まず、「児童養護施設小規模化の進捗状況について」でございます。
国は、社会的養育が必要な子供たちが児童養護施設で暮らす場合は、生活単位を6人程度の小規模でのグループケアとするなど、できるだけ家庭的な養育環境の提供を求めています。
県の計画である「子育て応援行動計画」の中でも、「社会的養育推進計画」を位置づけ、児童養護施設等の小規模化や地域分散化による小規模グループケアを推進する取組を進めています。
その結果、県内の児童養護施設において、平成30年度は定員1,400人のうち小規模グループケアの定員は544人で全体に占める割合が38.9パーセントであったものが、令和5年度では定員1,379人のうち小規模グループケアの定員は666人で全体の48.3パーセントと、5年ほどの間で9.4ポイント上昇いたしました。
今後も施設の小規模化を進め、子供たちが家庭的で暮らしやすい環境整備に取り組んでまいります。
次に、小規模化に伴う「施設職員の負担軽減について」でございます。
施設の小規模化につきましては、「職員と子供の距離が近くなり、顔色や様子のちょっとした違いも気づきやすくなった」という声もある一方で、議員お話しのとおり「役割分担が難しく少人数で全てを受け止める必要があり負担が大きい」という声もございます。

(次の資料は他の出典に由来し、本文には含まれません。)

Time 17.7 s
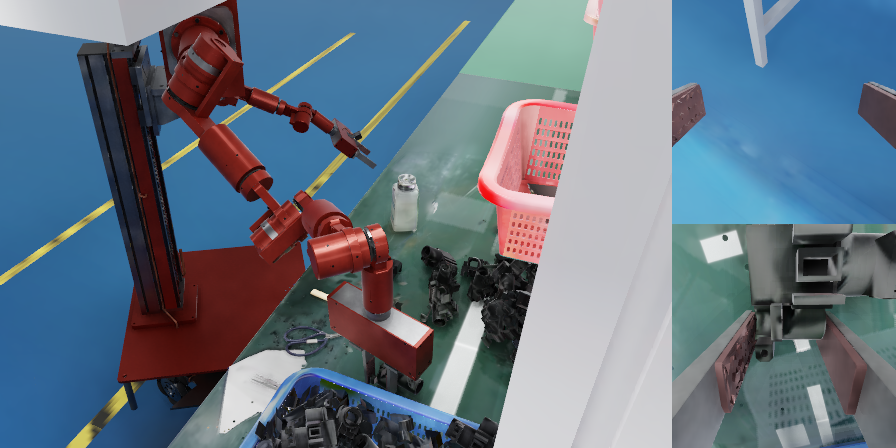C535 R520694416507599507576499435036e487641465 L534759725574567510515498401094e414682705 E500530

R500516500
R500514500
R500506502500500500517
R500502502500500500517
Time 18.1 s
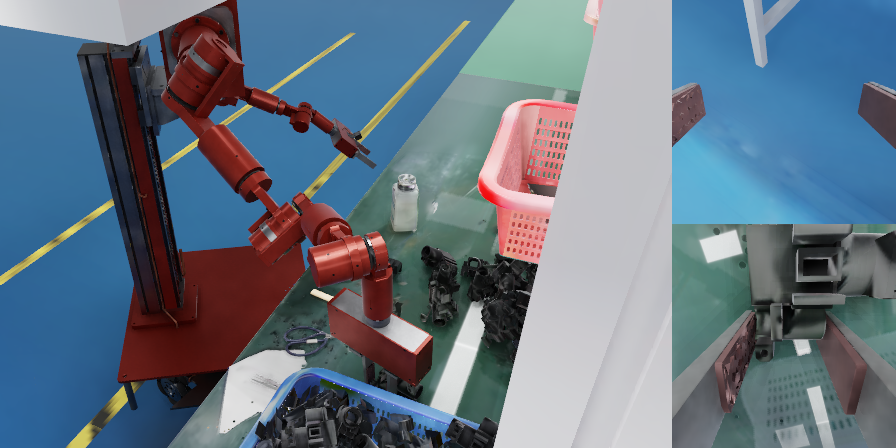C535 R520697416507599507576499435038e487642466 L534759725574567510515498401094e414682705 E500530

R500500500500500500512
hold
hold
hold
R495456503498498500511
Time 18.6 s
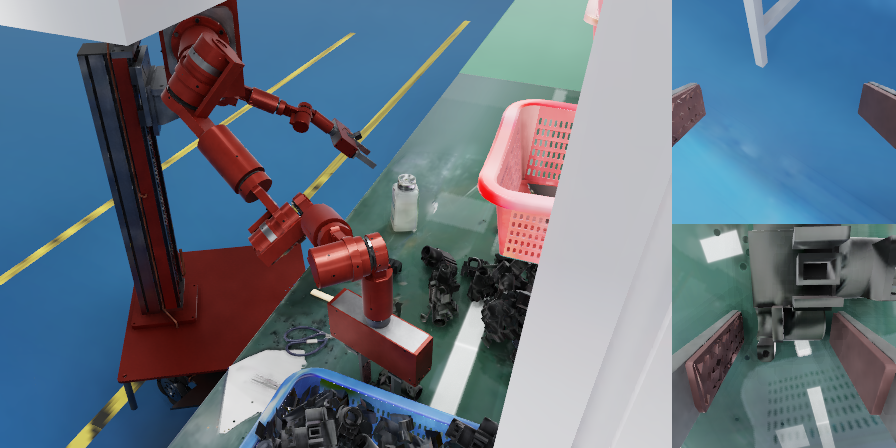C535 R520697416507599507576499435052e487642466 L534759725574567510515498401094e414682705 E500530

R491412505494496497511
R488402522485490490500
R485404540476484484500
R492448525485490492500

また、負担が大きい理由の一つとして、職員の人材確保が困難など職員の人数が減ることにより一人当たりの責任が増すため、ストレスを抱えることが多くなっていることが考えられます。
そこで、県では施設の職員体制を強化するため、障害を抱える子供など特別な支援を要する児童の対応を行う職員を新たに配置した場合にその人件費の一部を補助することとしています。
また、埼玉県児童福祉施設協議会と連携して職員採用合同説明会を開催し、人材確保に力を入れるとともに、施設に対する研修を通じて、職員が孤立することのないよう職場環境の改善についても、助言を行ってまいります。
加えて、児童を直接処遇する職員の配置基準の引き上げについて、引き続き国に要望してまいります。
県といたしましては、児童養護施設で働く職員の負担軽減について積極的に取り組んでまいります。

 

  • 上記質問・答弁は速報版です。
  • 上記質問・答弁は、一問一答形式でご覧いただけるように編集しているため、正式な会議録とは若干異なります。
  • 氏名の一部にJIS規格第1・第2水準にない文字がある場合、第1・第2水準の漢字で表記しています。